Prof. Dr.-Ing. Laura De Lorenzis(Braunschweig)

Prof. Dr. Hermann G. Matthies (Braunschweig)

Dr. Joachim Rang (Braunschweig)

Frederik Fahrendorf, M. Sc. (Braunschweig)

Abstract

In this project, we intend to use the newly developed concept of isogeometric collocation (IGA-C) in  combination with stochastic collocation (SC) to achieve stable and computationally efficient  higher-order modeling of irreversible multiscale behavior in solid mechanics. The basic assumption is that the microstructure of a heterogeneous solid is uncertain and hence should be modeled  probabilistically. In order to describe the effects of the microscale uncertainty not only on the mean   macroscopic fields, but also on their variability, a probabilistic treatment of the scale transition is also  needed.

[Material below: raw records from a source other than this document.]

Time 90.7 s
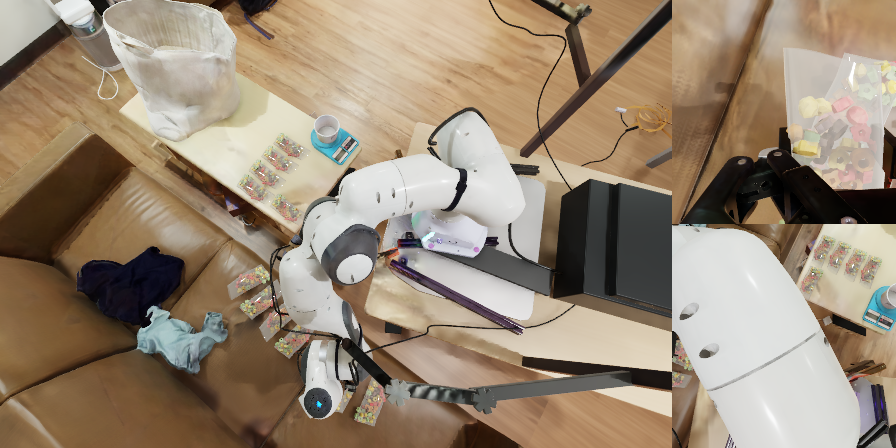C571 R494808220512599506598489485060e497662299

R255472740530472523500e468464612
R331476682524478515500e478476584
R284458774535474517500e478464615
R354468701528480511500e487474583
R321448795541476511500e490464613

As the computational cost of such stochastic computations may be orders of magnitude higher than that of simple deterministic analyses, an unprecedented computational efficiency is sought in the  combination of IGA-C for the mechanical/deterministic modeling, and of an SC scheme with novel  ansatz functions for the stochastic discretization. The numerical framework to be developed  encompasses local and nonlocal elasticity and plasticity with finite strains, as well as contact, damage and fracture models.